S3 An Intensive and Practical Introduction to the Message Passing Interface
(MPI)
William Saphir, NASA Ames Research Center/MRJ
Level: 15% Beginner, 55% Intermediate, 30% Advanced
MPI has taken hold as the library of choice for portable high-performance message
passing applications. The complexity of MPI presents a short but steep learning
curve. This tutorial provides a rapid introduction to MPI, motivating and describing
its core functionality. It is suitable both for beginning users who want a rapid
introduction to MPI, as well as intermediate users who want more than just the "how to."

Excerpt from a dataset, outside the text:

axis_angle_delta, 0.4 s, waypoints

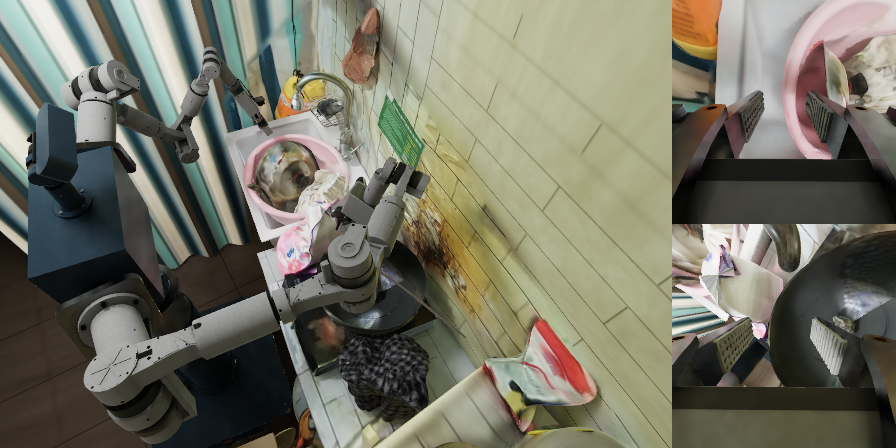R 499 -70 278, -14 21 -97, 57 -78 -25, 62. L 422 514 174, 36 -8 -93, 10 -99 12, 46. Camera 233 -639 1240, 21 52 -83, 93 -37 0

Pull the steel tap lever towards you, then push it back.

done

The approach is practical, rather than comprehensive, explaining what is important,
what is not and why. The emphasis will be on obtaining high performance,
differentiating between theoretical performance advantages and ones that make sense
in the real world and on avoiding common mistakes. There will be an opinionated
discussion of datatypes, communication modes, topologies and other advanced
MPI features. The tutorial will describe techniques for obtaining high performance,
illustrated with numerous examples. For users trying to choose between MPI and
PVM, the tutorial will include a comparison of the two libraries and a discussion
of porting. It will also cover the most recent developments in MPI-2, including dynamic
process management, one-sided communication and I/O.
S4 Message-Passing Programming for Scientists and Engineers
Cherri M. Pancake, Oregon State University
Hugh M. Caffey, Hewlett-Packard Company
Level: 70% Beginner, 30% Intermediate
In this tutorial, the principles of parallel programming in a message-passing environment
will be introduced in terms that make sense to non-computer scientists. Emphasis will
be on practical information, with a series of example programs being used to guide
newcomers through the important stages in writing and tuning message-passing codes.

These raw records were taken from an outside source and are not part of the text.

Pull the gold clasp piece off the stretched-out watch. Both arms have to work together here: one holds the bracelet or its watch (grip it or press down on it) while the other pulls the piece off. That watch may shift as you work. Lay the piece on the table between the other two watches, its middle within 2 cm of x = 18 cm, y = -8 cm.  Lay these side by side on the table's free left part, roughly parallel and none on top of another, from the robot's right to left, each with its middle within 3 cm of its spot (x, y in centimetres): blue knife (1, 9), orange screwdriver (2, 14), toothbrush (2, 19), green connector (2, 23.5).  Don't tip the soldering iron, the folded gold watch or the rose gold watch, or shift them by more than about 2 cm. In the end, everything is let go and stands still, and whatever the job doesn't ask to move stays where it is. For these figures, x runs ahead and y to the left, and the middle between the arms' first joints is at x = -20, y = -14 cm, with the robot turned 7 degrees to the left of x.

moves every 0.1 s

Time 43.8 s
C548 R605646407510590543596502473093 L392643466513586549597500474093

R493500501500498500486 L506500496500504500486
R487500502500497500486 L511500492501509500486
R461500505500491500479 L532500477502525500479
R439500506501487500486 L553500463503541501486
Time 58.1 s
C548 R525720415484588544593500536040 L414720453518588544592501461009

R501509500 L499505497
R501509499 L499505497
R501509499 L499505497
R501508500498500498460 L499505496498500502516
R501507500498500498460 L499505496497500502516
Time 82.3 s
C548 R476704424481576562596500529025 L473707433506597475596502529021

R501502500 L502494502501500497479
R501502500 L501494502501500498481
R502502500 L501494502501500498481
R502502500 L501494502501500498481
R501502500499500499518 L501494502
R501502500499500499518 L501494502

The tutorial will not address details of parallel architectures, algorithms or theoretical
models. Instead, it will offer a minimal-trauma introduction to the issues at stake in
deciding whether or not to parallelize an application, basic approaches to adding
parallelism, and techniques for debugging, evaluating and tuning parallel programs.
S5 High Performance Fortran in Practice
Charles Koelbel, Rice University
Level: 30% Beginner, 50% Intermediate, 20% Advanced
High Performance Fortran (HPF) was defined in 1993 to provide a portable syntax for
expressing data-parallel computations in Fortran. A major revision of HPF (termed
HPF 2.0) will be completed by SC'96. Since the appearance of the High Performance
Fortran Language Specification (available as an issue of Scientific Programming and
by ftp, gopher, and WWW), several commercial compilers have appeared. There has
also been great interest in HPF as a language for efficient parallel computation. The
purpose of this tutorial is three-fold:
1. To introduce programmers to the most important features of HPF 2.0
2. To illustrate how these features can be used in practice on algorithms for scientific
computation.
3. To inform users of the future direction of HPF, including recommended
extensions to HPF 2.0 in the areas of advanced data mapping, task parallelism and
external interfaces.
The tutorial will both broaden the appeal of HPF and help users achieve its maximum
potential.
S6 The Science and Practice of Supercomputing Benchmarking
Aad J. van der Steen, University of Utrecht
Level: 35% Beginner, 50% Intermediate, 15% Advanced
This tutorial presents a scientific approach to benchmarking and follows the methodology
of the first "Parkbench" committee report. It defines a clear set of units and symbols,
followed by a carefully defined set of performance parameters and metrics and, finally,
a hierarchy of parallel benchmarks to measure them. A new theory of performance
caling is presented through the concept of "computational similarity," which allows the
scaling of an application for all computers and all problem sizes to be represented in a
single dimensionless diagram. Benchmarking practice covers the general principles of
properly setting up benchmarks and how to assess their results and relate them to other techniques like simulation and machine modeling. Results on current machines like the
Cray T90, Cray T3E, Hitachi SR2201, HP/Convex, SPP-1600, Fujitsu VPP700 and NEC
SX4 will be discussed.
S7 Performance Programming for Scientific Computation
Bowen Alpern, IBM T. J. Watson Research Center
Larry Carter, University of California at San Diego
Level: 30% Beginner, 50% Intermediate, 20% Advanced
Performance programming is the design, writing and tuning of programs to sustain
near-peak performance. This tutorial will present a unified framework for understanding and overcoming the bottlenecks to high performance. The goal of the course is to make performance programming a science rather than a craft.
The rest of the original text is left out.